Hindes v. Castle

937 F.2d 868, 1991 WL 113872
CourtCourt of Appeals for the Third Circuit
DecidedJune 28, 1991
DocketNo. 90-3528
StatusPublished
Cited by40 cases

This text of 937 F.2d 868 (Hindes v. Castle) is published on Counsel Stack Legal Research, covering Court of Appeals for the Third Circuit primary law. Counsel Stack provides free access to over 12 million legal documents including statutes, case law, regulations, and constitutions.

Bluebook
Hindes v. Castle, 937 F.2d 868, 1991 WL 113872 (3d Cir. 1991).

Opinion

OPINION OF THE COURT

SLO VITER, Chief Judge.

Gary Hindes appeals from the district court’s order 740 F.Supp. 327, dismissing his complaint for failure to state a valid claim under RICO, the Racketeer Influenced and Corrupt Organizations Act, 18 U.S.C. §§ 1961-1968 (1988). Hindes was the unsuccessful Democratic candidate for Lieutenant Governor of Delaware in 1988. He brought this suit against Dale Wolf and Michael Castle, the successful Republican candidates for Lieutenant Governor and Governor respectively, as well as their separate campaign committees and several individuals associated with them.
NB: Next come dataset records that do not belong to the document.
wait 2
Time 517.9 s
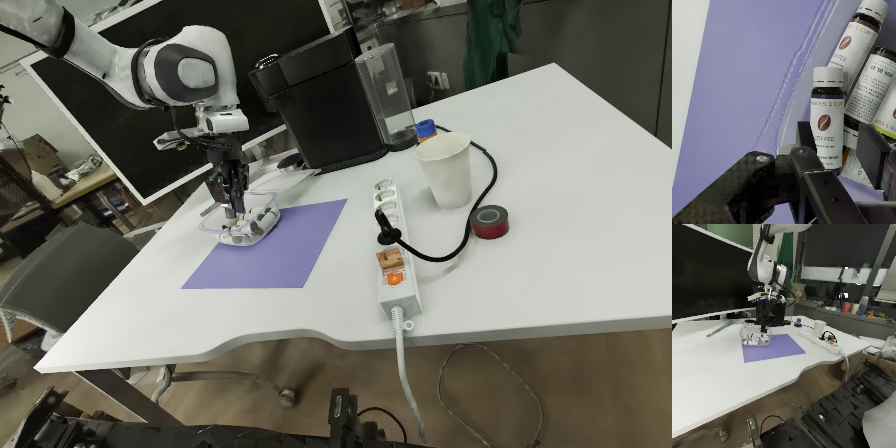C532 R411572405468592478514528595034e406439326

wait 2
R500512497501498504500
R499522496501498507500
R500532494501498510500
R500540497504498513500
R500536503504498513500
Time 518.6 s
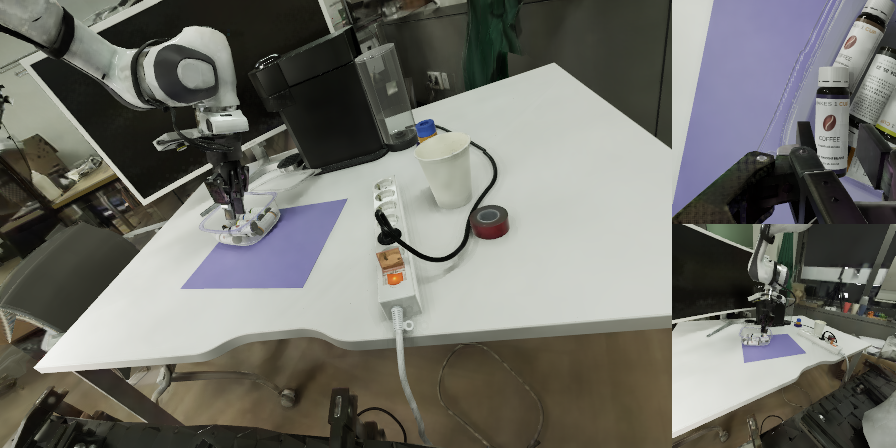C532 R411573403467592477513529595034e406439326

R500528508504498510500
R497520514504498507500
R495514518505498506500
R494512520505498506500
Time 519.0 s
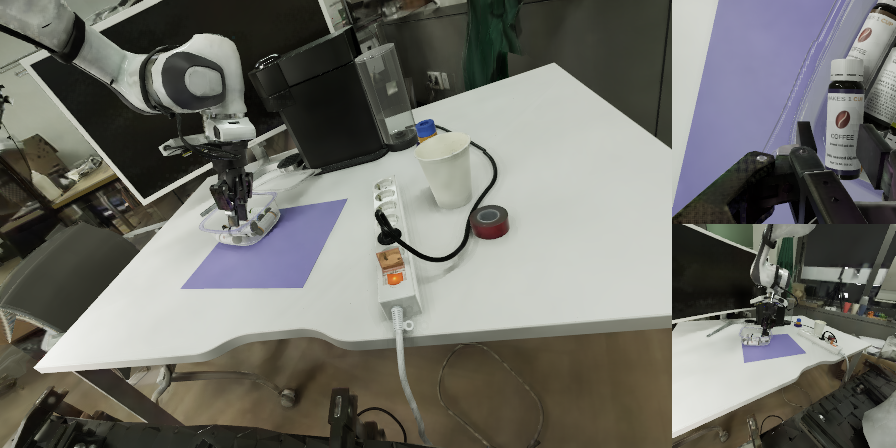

The district court dismissed the complaint for failing to allege the requisite “pattern of racketeering activity.” On appeal, Hindes argues that the court erred in determining that there was no threat of continuing criminal activity. He also argues that even if there was no future threat, the court’s pattern inquiry was improper because it considered only the length of the criminal scheme while ignoring its breadth as evidenced by the number of victims, the number of perpetrators and the number of alleged acts of mail fraud. We have jurisdiction over this appeal under 28 U.S.C. § 1291.

I.

Facts and Procedural History

Because the complaint was dismissed pursuant to Federal Rule of Civil Procedure 12(b)(6), we must assume as true all well pleaded allegations in Hindes’ complaint. See Swistock v. Jones, 884 F.2d 755, 756 (3d Cir.1989). In essence, the complaint charges a conspiracy and scheme to solicit contributions earmarked for Castle’s campaign and to funnel a substantial portion of them to Wolf’s campaign for Lieutenant Governor, with the result that Hindes, Wolf’s opponent, was required to spend some $350,000 more than he would otherwise have spent.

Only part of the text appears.